The use of trusts in wealth management is not uncommon. However, foundations are fast gaining ground as a viable alternative in our pursuit to preserve wealth. In this article, Datin Isharidah Ishak shares the benefits of establishing a foundation in Labuan IBFC, which strives to position itself as the premier midshore jurisdiction for succession planning vehicles.
Introduction
Many are familiar with the use of a trust as an asset holding structure. Not as many people, however, are aware of the use of another similar private wealth planning vehicle - the Private Foundation.
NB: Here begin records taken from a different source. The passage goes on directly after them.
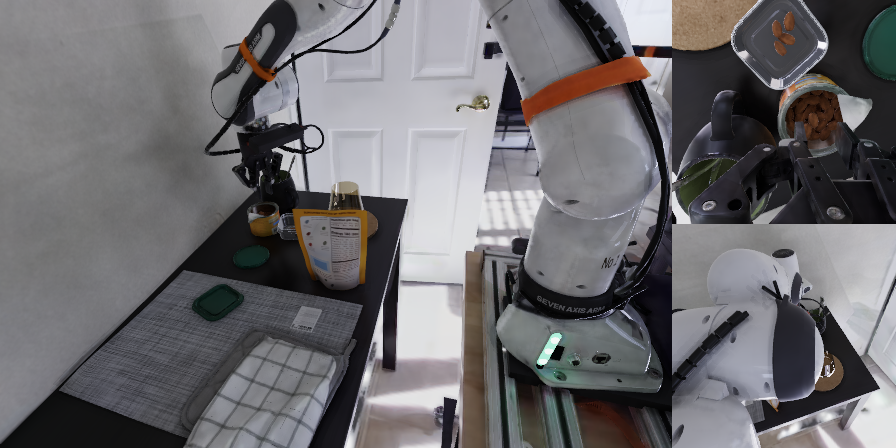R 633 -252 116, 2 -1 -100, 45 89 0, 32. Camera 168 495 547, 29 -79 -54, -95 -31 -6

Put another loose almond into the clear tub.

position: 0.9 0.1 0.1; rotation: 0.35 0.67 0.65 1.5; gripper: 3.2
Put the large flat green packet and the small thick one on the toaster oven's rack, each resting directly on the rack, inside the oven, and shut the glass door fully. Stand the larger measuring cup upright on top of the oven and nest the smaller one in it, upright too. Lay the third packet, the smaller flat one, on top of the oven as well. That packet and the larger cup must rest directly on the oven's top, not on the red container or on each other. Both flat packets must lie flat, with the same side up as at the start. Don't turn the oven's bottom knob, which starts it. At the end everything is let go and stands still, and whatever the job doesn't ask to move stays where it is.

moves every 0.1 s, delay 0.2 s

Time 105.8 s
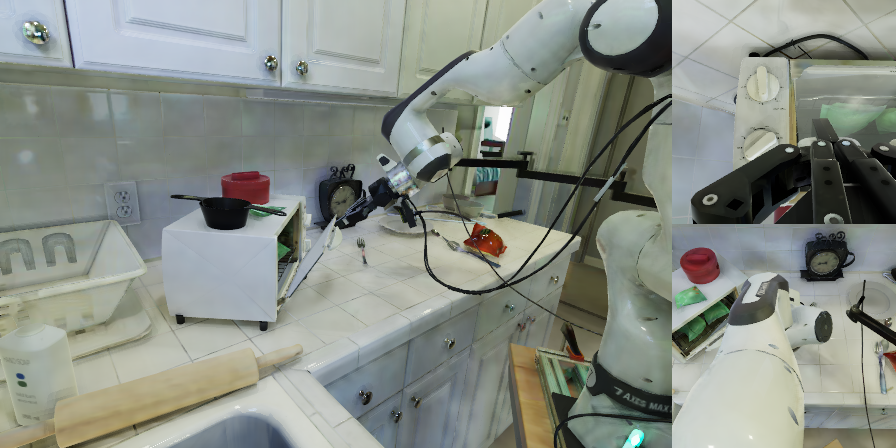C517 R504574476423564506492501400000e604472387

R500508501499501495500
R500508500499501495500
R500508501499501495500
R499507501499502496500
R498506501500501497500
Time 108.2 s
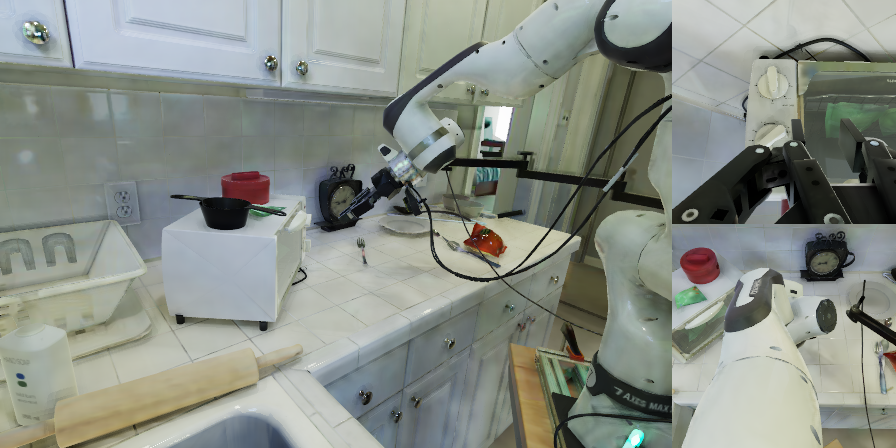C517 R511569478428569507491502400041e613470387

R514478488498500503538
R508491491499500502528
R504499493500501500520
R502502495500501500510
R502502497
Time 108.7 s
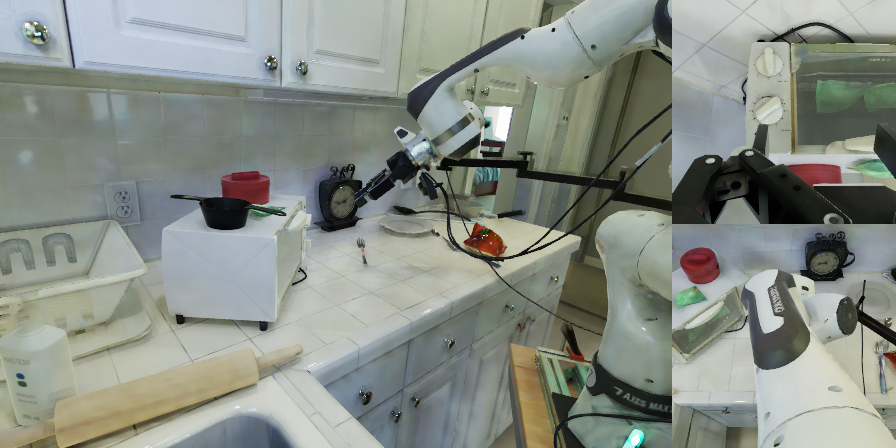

The Labuan Foundations Act 2010 provides for the establishment of a Labuan Foundation, either in the form of a Labuan Private Beneficiary Foundation or a Labuan Charitable Foundation.
Common Characteristics of Trusts and Foundations
Both the Trust and the Foundation are excellent wealth planning vehicles in that they perform the function of taking asset ownership out of a Settlor’s (the person who settles property to the Trust) or a Founder’s (the person who establishes a Foundation and endows assets to it) names. For succession planning purposes, this is crucial to ensure the properties that are settled to the Trust or endowed to the Foundation do not form part of the Settlor’s or Founder’s estate. This is to avoid the long duration and publicity involved in the process of probate and also for asset protection purposes.
Trusts Distinguished from Foundations
However, a Foundation may be argued to be superior to a Trust. It is seen to combine the best features of both a company and a trust, namely by marrying the separate legal personality of a Company with the confidentiality aspect of a Trust. Like a Company, a Foundation is a separate legal entity in that it can hold assets in its own name. It can also sue and be sued in its own name.
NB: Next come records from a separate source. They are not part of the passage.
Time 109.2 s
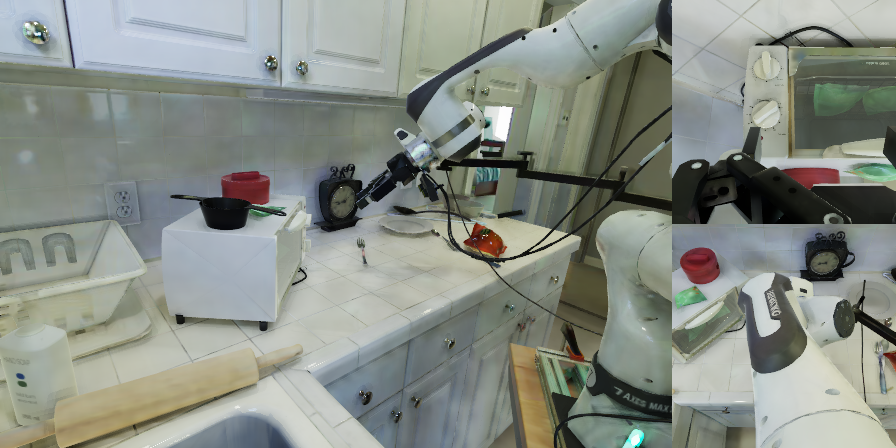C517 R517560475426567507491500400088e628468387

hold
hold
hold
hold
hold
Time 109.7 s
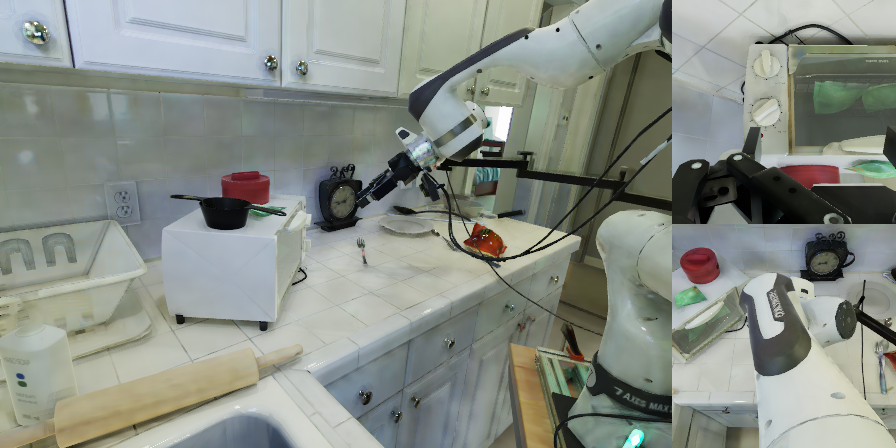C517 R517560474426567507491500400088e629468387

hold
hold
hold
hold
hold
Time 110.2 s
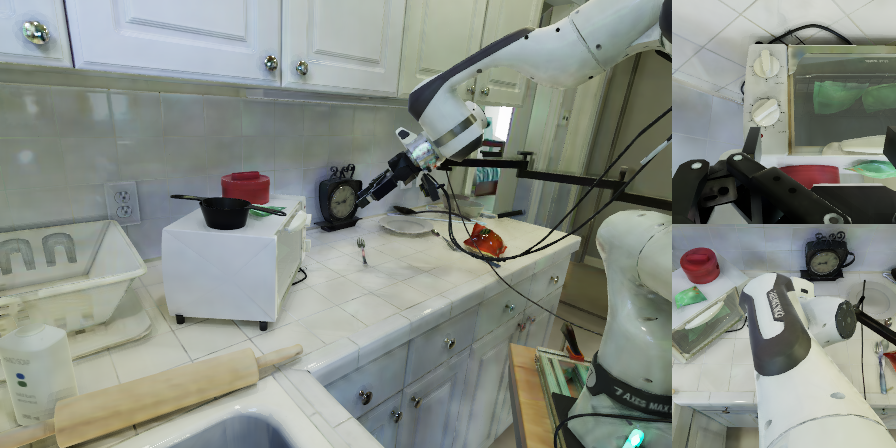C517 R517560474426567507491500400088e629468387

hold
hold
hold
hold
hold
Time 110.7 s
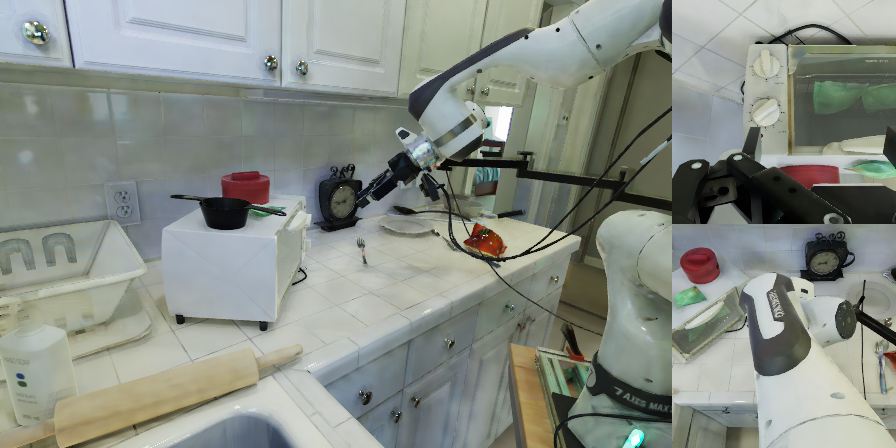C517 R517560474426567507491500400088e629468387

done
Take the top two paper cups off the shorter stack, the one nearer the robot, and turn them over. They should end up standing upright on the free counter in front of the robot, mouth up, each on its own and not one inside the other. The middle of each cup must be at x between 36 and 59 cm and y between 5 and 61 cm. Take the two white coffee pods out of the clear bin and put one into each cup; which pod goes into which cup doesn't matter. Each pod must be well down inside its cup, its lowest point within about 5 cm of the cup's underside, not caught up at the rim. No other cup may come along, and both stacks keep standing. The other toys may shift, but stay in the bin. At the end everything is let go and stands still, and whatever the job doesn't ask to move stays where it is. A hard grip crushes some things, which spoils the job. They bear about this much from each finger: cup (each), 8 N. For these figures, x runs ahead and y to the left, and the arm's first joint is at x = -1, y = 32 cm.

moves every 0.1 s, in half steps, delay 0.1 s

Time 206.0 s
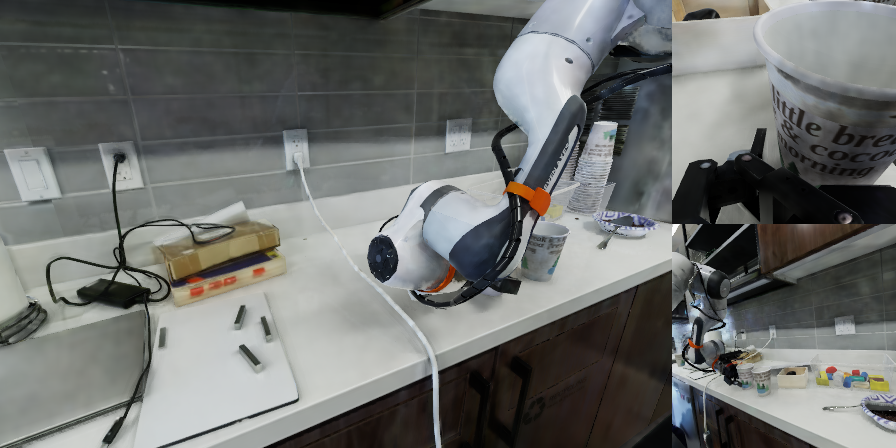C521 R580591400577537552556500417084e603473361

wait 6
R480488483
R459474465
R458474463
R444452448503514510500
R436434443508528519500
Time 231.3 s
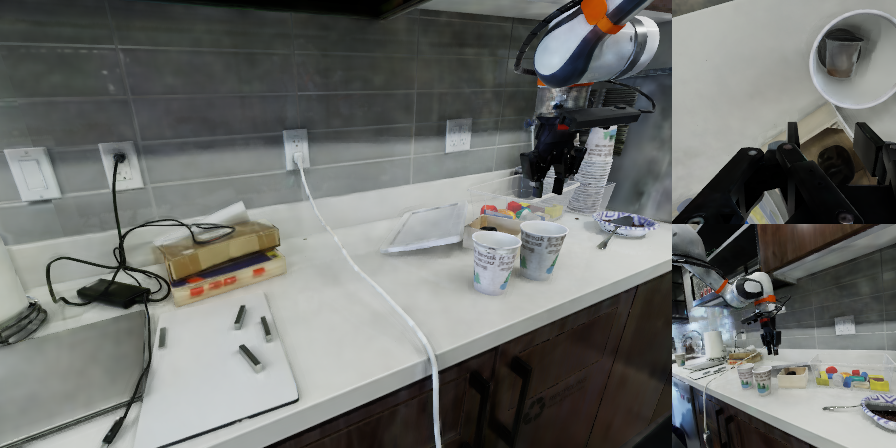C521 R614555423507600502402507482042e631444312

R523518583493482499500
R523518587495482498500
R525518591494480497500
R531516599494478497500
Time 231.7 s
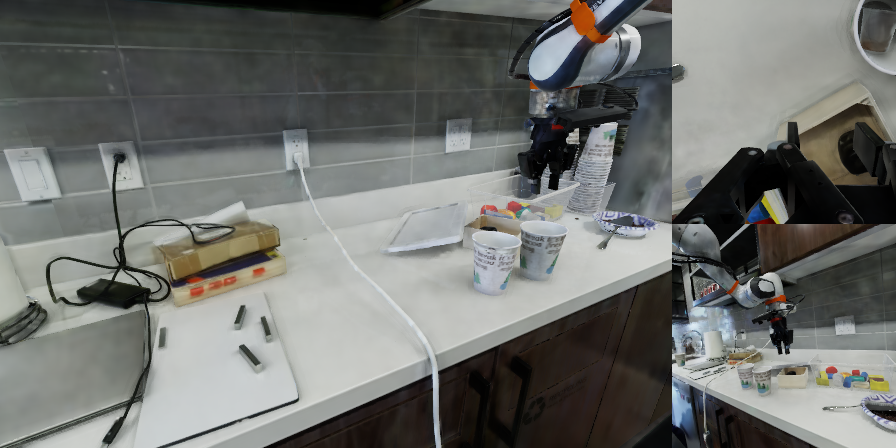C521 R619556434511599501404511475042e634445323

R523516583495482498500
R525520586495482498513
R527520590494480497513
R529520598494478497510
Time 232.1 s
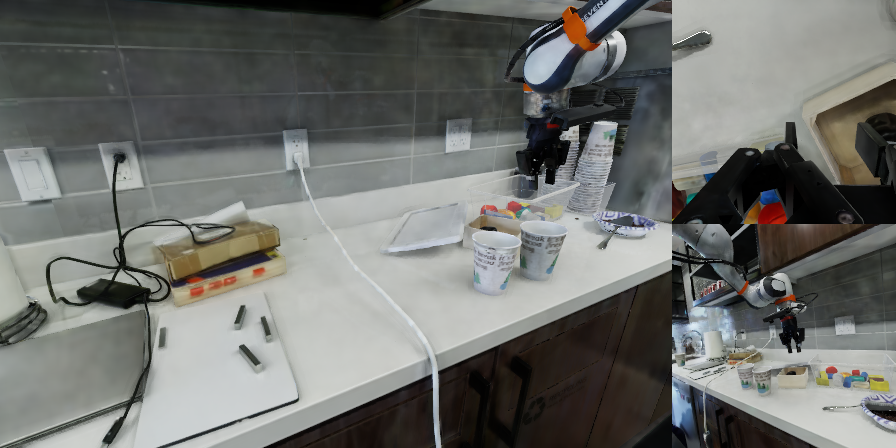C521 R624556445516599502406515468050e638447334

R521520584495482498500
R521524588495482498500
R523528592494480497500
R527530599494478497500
A Trust, on the other hand, is not a separate legal entity. At most a Trust has been described as a “relationship”. Trust assets are held in the Trustee’s (the person who holds the Trust property on trust) name on behalf of the Beneficiary (the person for whose benefit the Trust property is held). Ownership of the Trust assets is thus split between the Trustee and the Beneficiary, with the Trustee having the legal ownership and the Beneficiary holding the equitable ownership. This split ownership presents uncertainty and vulnerability to a Trust structure in the event of any possible future attack on the Trust by a possible disenfranchised Beneficiary, for example.

Furthermore, although the Trustee is to administer the Trust in accordance to the Trust Deed, the Trustee is subjected to strict fiduciary duties in the performance of his trusteeship. Many Settlors are uncomfortable with this split ownership and the fact that their assets are held in a third party’s name whose strict fiduciary duties may lead to uncertainty or conflict of interests between the Settlor and the Beneficiary in the event of a dispute in the form of an attack on the sanctity of the Trust structure. In this way the Settlor may feel that he is not in control of the Trust.

The Foundation, on the other hand, provides for a clearer legal structure as it has its own legal personality. In addition, it does not have any shareholders or owners; therefore, its existence can continue uninterrupted or possibly in perpetuity as it is not affected by any changes to the ownership or shareholders of a Company, for example.

A Foundation Council manages a Foundation - much like a Company’s Board of Directors - in accordance with the terms of the Foundation’s constituent documents, the Charter and Articles, and possibly, a Letter of Wishes by the Founder.

The Founder in this way retains control over the Foundation by stipulating in the constituent documents the management of the Foundation’s assets and the manner in which the Foundation is to be run. The Founder can also provide by way of these constituent documents his successor/successors and the method of running the Foundation after his demise. In fact, the legal provisions in the constituent documents allow the Founder to reserve wide powers to himself.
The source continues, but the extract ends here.